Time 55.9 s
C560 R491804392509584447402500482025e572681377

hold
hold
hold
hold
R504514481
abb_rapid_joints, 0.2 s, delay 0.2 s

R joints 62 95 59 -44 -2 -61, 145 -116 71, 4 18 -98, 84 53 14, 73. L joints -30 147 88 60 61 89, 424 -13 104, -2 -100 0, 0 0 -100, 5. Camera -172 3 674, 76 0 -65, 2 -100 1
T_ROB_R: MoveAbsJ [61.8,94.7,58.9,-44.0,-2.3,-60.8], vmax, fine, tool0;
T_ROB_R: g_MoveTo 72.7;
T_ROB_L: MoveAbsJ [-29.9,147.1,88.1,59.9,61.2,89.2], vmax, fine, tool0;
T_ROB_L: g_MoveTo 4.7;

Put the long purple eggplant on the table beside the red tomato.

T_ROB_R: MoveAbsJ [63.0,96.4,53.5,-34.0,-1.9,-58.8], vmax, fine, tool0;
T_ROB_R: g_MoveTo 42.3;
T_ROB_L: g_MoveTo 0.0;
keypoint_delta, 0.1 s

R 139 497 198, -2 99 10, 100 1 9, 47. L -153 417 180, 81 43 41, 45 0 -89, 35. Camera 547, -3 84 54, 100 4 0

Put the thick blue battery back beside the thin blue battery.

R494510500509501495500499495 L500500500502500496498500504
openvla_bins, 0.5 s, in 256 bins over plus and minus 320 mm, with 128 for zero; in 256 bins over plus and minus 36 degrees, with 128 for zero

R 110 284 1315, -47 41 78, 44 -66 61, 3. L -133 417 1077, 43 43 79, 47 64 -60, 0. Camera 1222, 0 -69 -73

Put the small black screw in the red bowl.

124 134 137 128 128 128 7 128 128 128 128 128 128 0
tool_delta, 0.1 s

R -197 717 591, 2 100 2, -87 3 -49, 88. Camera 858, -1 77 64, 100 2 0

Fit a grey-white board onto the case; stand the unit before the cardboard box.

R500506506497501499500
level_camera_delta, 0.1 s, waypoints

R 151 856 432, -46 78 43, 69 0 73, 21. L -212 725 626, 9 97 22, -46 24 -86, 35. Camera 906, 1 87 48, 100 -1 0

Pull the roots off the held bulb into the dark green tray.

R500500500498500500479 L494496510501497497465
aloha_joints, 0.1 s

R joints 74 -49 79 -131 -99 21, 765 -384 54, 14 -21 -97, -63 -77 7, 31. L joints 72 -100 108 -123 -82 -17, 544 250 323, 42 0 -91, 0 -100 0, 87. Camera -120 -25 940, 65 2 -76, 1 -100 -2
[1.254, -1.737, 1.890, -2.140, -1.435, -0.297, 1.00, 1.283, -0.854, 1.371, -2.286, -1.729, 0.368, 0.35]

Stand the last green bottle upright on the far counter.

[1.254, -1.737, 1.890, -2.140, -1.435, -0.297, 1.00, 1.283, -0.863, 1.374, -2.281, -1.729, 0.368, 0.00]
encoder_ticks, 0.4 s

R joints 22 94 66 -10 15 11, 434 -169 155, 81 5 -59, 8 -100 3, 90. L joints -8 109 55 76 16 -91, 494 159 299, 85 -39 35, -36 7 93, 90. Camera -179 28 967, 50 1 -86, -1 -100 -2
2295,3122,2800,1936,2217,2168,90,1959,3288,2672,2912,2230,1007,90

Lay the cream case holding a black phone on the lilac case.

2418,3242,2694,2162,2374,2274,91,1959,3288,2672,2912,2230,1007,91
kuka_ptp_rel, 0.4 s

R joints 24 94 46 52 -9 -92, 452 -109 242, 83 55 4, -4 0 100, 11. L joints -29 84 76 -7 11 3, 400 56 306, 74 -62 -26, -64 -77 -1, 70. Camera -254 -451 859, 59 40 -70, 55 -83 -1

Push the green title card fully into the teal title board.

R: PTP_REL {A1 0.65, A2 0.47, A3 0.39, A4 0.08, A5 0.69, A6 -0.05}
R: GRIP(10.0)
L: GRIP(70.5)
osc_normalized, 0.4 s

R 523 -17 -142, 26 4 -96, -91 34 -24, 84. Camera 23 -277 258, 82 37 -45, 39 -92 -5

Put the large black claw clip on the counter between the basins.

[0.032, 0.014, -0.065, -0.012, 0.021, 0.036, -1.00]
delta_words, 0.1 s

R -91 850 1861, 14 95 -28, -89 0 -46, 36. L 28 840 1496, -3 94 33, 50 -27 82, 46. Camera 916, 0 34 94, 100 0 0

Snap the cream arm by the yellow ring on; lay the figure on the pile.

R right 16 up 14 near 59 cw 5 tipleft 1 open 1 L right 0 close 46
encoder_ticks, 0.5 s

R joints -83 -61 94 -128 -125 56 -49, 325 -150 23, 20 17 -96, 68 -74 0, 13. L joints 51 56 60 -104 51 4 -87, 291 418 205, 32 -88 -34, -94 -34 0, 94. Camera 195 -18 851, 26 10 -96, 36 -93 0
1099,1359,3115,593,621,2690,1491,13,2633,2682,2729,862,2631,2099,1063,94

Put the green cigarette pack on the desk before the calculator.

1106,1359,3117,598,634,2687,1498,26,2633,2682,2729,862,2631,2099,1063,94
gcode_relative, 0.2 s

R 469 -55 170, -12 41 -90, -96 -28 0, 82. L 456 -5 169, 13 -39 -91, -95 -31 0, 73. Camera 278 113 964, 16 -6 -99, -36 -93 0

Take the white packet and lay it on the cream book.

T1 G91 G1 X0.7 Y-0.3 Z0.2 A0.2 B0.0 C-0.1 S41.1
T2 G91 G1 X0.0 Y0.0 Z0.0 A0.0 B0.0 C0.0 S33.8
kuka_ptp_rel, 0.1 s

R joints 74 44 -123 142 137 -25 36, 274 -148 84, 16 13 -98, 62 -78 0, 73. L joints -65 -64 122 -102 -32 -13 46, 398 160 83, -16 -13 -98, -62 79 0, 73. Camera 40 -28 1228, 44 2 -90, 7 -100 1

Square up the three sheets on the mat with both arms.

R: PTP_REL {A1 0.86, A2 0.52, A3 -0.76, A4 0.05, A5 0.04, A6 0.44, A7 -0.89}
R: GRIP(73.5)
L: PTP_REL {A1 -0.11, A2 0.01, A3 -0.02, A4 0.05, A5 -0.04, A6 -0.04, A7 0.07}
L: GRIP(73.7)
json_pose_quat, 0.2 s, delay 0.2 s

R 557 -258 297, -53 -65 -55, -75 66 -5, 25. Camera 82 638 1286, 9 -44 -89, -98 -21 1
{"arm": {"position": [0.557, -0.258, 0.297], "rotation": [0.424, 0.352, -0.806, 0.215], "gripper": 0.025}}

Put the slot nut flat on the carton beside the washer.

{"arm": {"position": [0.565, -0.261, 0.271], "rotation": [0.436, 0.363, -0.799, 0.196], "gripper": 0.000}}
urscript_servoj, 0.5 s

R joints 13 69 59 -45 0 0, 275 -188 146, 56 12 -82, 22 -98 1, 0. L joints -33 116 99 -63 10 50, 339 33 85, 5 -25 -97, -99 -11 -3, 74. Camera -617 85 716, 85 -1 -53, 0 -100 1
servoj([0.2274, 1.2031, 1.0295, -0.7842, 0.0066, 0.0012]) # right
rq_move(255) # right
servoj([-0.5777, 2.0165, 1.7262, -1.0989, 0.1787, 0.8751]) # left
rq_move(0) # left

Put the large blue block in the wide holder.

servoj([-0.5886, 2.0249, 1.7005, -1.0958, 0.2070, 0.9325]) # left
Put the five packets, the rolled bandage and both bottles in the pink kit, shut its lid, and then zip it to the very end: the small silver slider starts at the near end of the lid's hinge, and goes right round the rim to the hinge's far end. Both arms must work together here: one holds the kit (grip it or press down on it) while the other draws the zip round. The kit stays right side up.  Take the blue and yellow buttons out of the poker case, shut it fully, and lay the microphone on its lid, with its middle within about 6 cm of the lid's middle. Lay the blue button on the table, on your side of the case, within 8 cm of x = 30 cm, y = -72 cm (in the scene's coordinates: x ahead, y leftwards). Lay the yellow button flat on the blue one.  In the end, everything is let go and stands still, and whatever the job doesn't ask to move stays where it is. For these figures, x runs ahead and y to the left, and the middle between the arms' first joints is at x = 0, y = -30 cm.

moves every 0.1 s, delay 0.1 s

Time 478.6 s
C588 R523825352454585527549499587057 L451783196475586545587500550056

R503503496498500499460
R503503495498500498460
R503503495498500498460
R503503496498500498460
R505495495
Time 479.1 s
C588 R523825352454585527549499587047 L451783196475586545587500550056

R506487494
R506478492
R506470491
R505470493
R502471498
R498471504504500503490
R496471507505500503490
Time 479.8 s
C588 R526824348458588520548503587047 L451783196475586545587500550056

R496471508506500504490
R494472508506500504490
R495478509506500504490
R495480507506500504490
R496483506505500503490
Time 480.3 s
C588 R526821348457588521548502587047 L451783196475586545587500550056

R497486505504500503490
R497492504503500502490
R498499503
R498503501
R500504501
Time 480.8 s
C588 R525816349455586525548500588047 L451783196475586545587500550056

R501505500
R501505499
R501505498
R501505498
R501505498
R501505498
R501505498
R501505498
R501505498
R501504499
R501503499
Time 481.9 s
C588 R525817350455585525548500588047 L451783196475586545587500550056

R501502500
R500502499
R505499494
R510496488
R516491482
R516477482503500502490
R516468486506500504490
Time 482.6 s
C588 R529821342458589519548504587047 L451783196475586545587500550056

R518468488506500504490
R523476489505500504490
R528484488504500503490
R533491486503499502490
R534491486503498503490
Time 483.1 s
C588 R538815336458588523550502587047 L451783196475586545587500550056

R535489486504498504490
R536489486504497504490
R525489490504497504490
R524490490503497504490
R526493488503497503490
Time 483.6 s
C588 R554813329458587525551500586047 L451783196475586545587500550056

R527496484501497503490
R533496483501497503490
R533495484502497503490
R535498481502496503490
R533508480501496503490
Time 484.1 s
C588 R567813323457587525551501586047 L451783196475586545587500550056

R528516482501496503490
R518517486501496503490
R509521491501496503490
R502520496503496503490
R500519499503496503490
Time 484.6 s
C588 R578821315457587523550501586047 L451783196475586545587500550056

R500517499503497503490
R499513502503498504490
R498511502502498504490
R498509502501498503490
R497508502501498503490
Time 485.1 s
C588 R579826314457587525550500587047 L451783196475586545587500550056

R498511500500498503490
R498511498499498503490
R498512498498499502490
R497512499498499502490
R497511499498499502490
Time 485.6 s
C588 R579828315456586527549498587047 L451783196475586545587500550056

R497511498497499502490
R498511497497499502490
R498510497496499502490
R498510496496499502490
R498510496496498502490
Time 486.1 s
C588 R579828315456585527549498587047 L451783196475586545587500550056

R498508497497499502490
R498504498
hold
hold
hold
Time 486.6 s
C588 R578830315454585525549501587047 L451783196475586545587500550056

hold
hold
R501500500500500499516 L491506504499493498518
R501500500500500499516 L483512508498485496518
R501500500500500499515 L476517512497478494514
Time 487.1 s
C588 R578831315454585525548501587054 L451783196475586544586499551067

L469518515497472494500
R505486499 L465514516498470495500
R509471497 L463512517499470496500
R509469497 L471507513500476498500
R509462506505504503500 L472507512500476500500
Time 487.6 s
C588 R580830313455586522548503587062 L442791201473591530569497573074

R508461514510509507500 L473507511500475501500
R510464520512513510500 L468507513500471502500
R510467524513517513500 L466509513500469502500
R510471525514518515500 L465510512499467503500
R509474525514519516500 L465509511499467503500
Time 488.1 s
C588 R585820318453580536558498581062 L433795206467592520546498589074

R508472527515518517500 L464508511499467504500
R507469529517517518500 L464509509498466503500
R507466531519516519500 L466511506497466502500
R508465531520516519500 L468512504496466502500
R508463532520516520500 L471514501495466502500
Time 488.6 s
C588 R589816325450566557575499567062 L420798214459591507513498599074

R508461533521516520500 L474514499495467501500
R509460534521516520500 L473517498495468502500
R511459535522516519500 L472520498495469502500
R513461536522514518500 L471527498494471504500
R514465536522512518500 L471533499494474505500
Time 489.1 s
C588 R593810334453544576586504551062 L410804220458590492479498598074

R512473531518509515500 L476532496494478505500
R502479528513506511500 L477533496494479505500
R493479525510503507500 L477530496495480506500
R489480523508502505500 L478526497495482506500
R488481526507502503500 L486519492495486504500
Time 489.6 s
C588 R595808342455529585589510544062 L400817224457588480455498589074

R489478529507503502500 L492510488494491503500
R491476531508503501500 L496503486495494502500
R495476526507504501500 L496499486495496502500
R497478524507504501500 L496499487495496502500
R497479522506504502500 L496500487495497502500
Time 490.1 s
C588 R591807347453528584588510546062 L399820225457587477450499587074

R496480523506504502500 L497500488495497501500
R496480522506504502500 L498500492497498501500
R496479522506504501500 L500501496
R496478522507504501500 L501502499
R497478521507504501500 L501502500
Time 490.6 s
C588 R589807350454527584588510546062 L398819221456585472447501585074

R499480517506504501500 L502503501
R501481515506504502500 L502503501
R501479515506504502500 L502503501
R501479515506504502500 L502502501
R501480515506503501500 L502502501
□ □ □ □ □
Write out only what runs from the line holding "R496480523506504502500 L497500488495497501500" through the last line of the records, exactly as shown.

R496480523506504502500 L497500488495497501500
R496480522506504502500 L498500492497498501500
R496479522506504501500 L500501496
R496478522507504501500 L501502499
R497478521507504501500 L501502500
Time 490.6 s
C588 R589807350454527584588510546062 L398819221456585472447501585074

R499480517506504501500 L502503501
R501481515506504502500 L502503501
R501479515506504502500 L502503501
R501479515506504502500 L502502501
R501480515506503501500 L502502501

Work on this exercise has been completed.